Li Pengfei, Liu Liu, Halushka Perry V, Trojanowska Maria, Wang Guirong, Ergul Adviye, Fan Hongkuan
Department of Pathology and Laboratory Medicine, Medical University of South Carolina, 173 Ashley Ave, Charleston, SC, 29425, USA.
Department of Medicine, Medical University of South Carolina, Charleston, SC, 29425, USA.
Inflamm Res. 2025 Jan 25;74(1):28. doi: 10.1007/s00011-025-02000-z.
Sepsis-associated encephalopathy (SAE) often results from neuroinflammation. Recent studies have shown that brain platelet-derived growth factor receptor β (PDGFRβ) cells, including pericytes, may act as early sensors of infection by secreting monocyte chemoattractant protein-1 (MCP-1), which transmits inflammatory signals to the central nervous system. The erythroblast transformation-specific (ETS) transcription factor Friend leukemia virus integration 1 (Fli-1) plays a critical role in inflammation by regulating the expression of key cytokines, including MCP-1. However, the role of pericyte Fli-1 in neuroinflammation during sepsis remains largely unknown.
WT and pericyte-specific Fli-1 knockout mice were subjected to endotoxemia through LPS injection or sepsis via cecal ligation and puncture (CLP). In vitro, Fli-1 was knocked down using small interfering RNA in cultured mouse brain pericytes, followed by LPS stimulation.

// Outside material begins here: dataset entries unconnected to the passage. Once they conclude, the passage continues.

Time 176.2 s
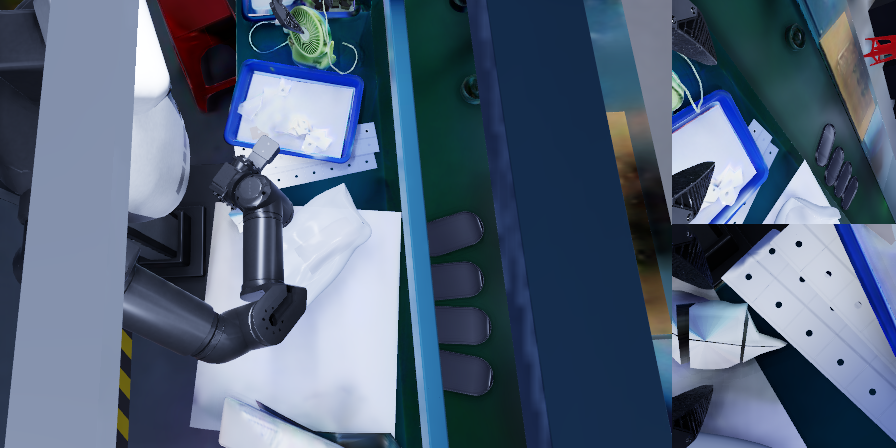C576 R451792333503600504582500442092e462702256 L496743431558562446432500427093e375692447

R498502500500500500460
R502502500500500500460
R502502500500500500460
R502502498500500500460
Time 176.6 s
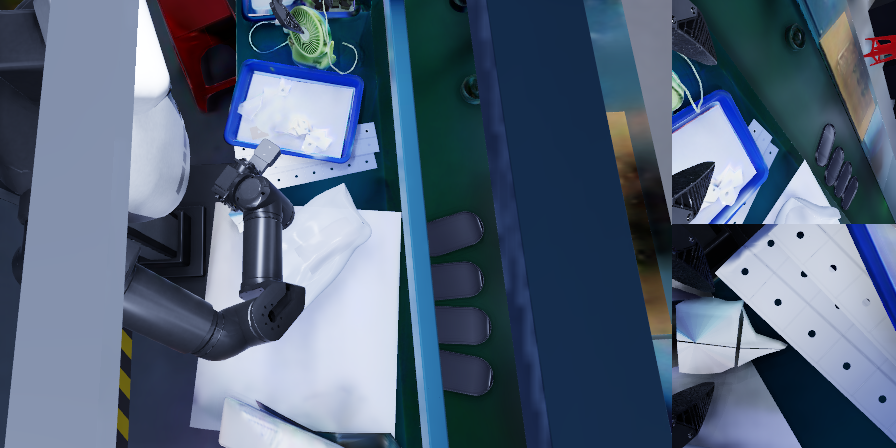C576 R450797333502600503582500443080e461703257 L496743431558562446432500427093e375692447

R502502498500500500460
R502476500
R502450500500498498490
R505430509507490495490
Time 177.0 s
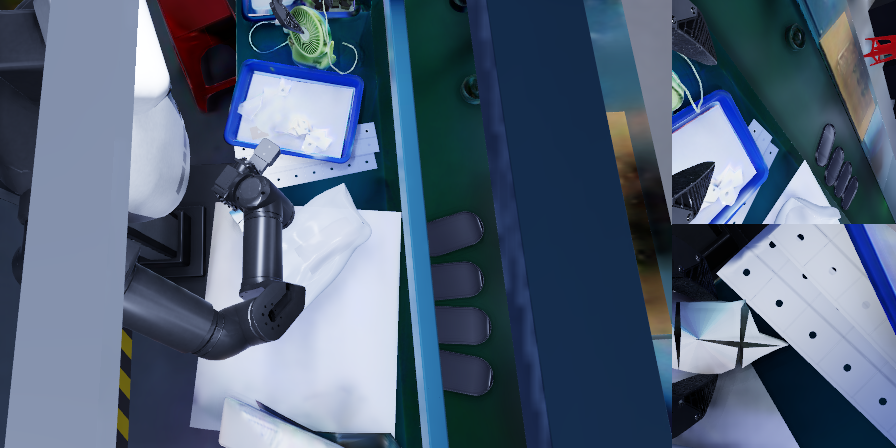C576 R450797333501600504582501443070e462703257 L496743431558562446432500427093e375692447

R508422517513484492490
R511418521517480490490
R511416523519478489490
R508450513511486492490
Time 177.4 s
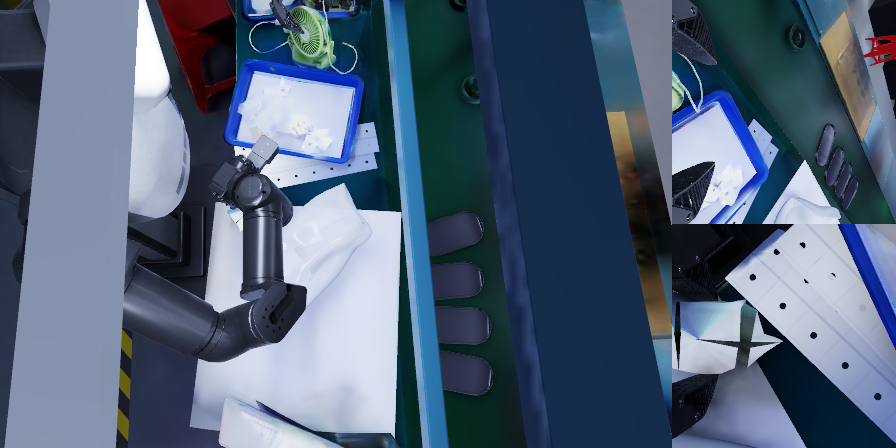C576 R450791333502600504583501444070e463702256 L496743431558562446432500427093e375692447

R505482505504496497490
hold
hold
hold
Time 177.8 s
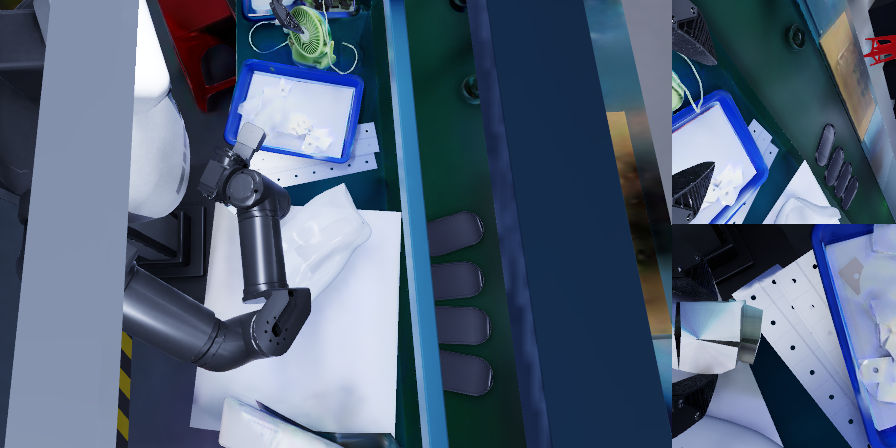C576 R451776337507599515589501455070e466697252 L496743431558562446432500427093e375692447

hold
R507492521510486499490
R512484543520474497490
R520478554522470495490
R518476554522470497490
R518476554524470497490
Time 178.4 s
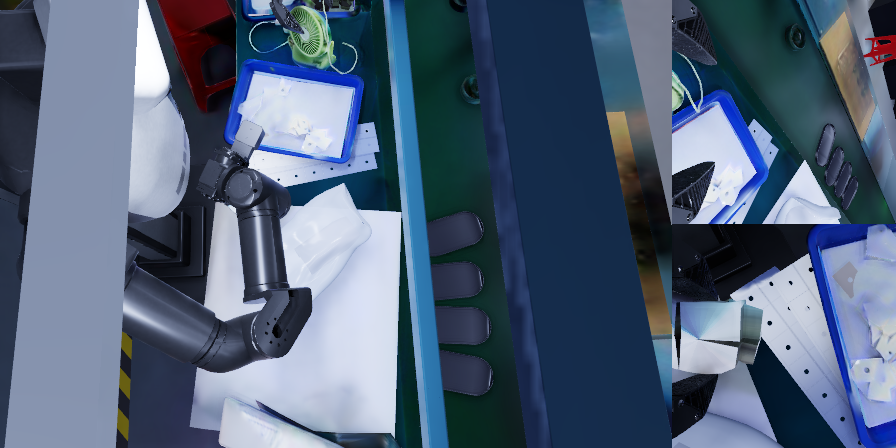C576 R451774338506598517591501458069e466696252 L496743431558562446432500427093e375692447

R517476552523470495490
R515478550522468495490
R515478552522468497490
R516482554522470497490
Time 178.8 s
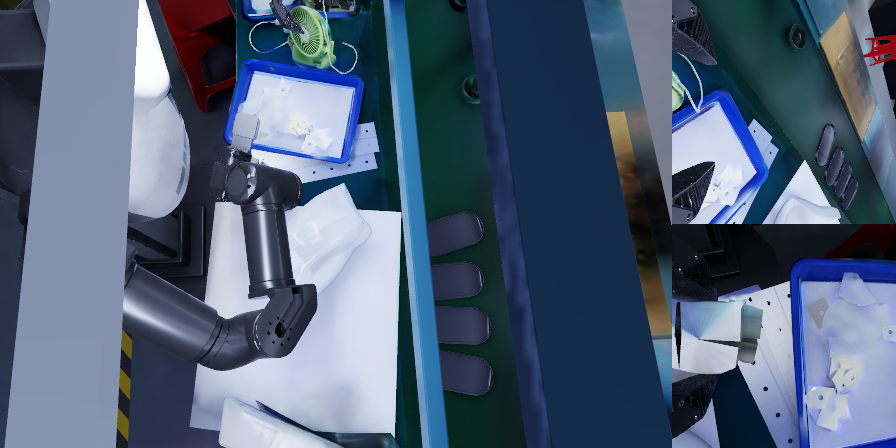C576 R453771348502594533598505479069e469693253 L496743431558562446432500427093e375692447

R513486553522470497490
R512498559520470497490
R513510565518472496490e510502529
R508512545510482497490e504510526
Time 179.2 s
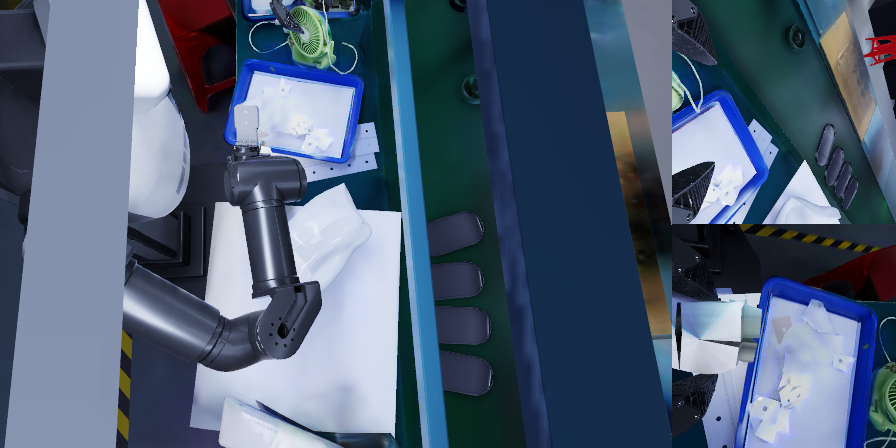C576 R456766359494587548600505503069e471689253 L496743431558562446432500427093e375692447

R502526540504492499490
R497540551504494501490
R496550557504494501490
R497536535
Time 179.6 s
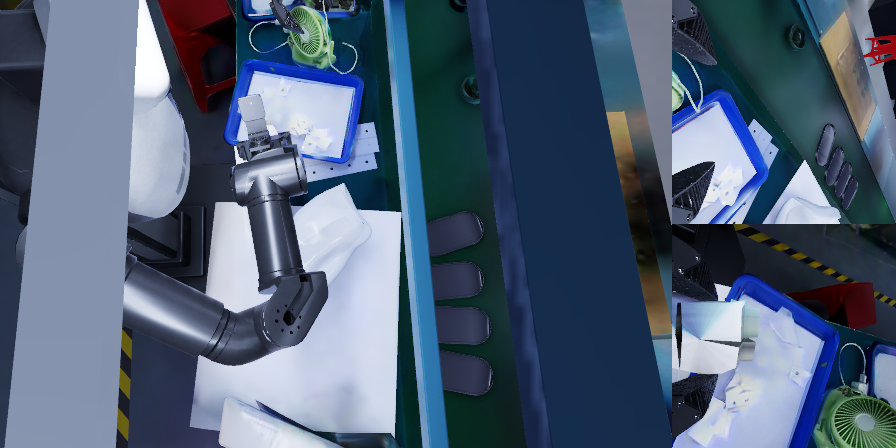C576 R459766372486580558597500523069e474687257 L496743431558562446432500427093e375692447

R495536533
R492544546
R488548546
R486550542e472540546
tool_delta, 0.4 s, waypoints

Elevated Fli-1 levels were observed in isolated brain pericytes 2 h after LPS administration, in brain tissues 4 h after CLP, and in cultured mouse brain pericytes 2 h after LPS stimulation in vitro. In endotoxemic mice, pericyte-specific Fli-1 knockout reduced expression of MCP-1 and IL-6 in brain tissue 2 h after LPS injection. At 24 h post-LPS administration, protein levels of MCP-1 and IL-6, and microglia activation were suppressed in pericyte-Fli-1 knockout mice. Additionally, Fli-1 deficiency in pericytes significantly reduced MCP-1 and IL-6 mRNA levels in the brain tissue 4 h after CLP. Moreover, in cultured brain pericytes, Fli-1 knockdown markedly decreased MCP-1 and IL-6 levels after LPS stimulation. Notably, LPS stimulation increased Fli-1 levels via TLR4-Myd88 signaling, which subsequently led to elevated production of MCP-1 in brain pericytes.
Fli-1 in pericytes may serve as a crucial mediator of neuroinflammation during sepsis by directly regulating pivotal cytokines such as MCP-1 and IL-6. Therefore, Fli-1 has the potential to serve as a therapeutic target in SAE and other neuroinflammatory disorders.
脓毒症相关脑病(SAE)通常由神经炎症引起。最近的研究表明,包括周细胞在内的脑血小板衍生生长因子受体β(PDGFRβ)细胞可能通过分泌单核细胞趋化蛋白-1(MCP-1)作为感染的早期传感器,MCP-1将炎症信号传递至中枢神经系统。成红细胞转化特异性(ETS)转录因子Friend白血病病毒整合1(Fli-1)通过调节包括MCP-1在内的关键细胞因子的表达在炎症中起关键作用。然而,周细胞Fli-1在脓毒症期间神经炎症中的作用仍 largely 未知。
野生型和周细胞特异性Fli-1基因敲除小鼠通过注射脂多糖(LPS)诱导内毒素血症或通过盲肠结扎和穿刺(CLP)诱导脓毒症。在体外,使用小干扰RNA在培养的小鼠脑周细胞中敲低Fli-1,然后进行LPS刺激。
在LPS给药后2小时分离的脑周细胞中、CLP后4小时的脑组织中以及体外LPS刺激后2小时的培养小鼠脑周细胞中观察到Fli-1水平升高。在内毒素血症小鼠中,周细胞特异性Fli-1基因敲除降低了LPS注射后2小时脑组织中MCP-1和IL-6的表达。在LPS给药后24小时,周细胞Fli-1基因敲除小鼠中MCP-1和IL-6的蛋白水平以及小胶质细胞活化受到抑制。此外,周细胞中Fli-1缺乏显著降低了CLP后4小时脑组织中MCP-1和IL-6的mRNA水平。此外,在培养的脑周细胞中,Fli-1敲低显著降低了LPS刺激后MCP-1和IL-6的水平。值得注意的是,LPS刺激通过TLR4-Myd88信号通路增加了Fli-1水平,随后导致脑周细胞中MCP-1的产生增加。
周细胞中的Fli-1可能通过直接调节诸如MCP-1和IL-6等关键细胞因子而成为脓毒症期间神经炎症的关键介质。因此,Fli-1有潜力作为SAE和其他神经炎症性疾病的治疗靶点。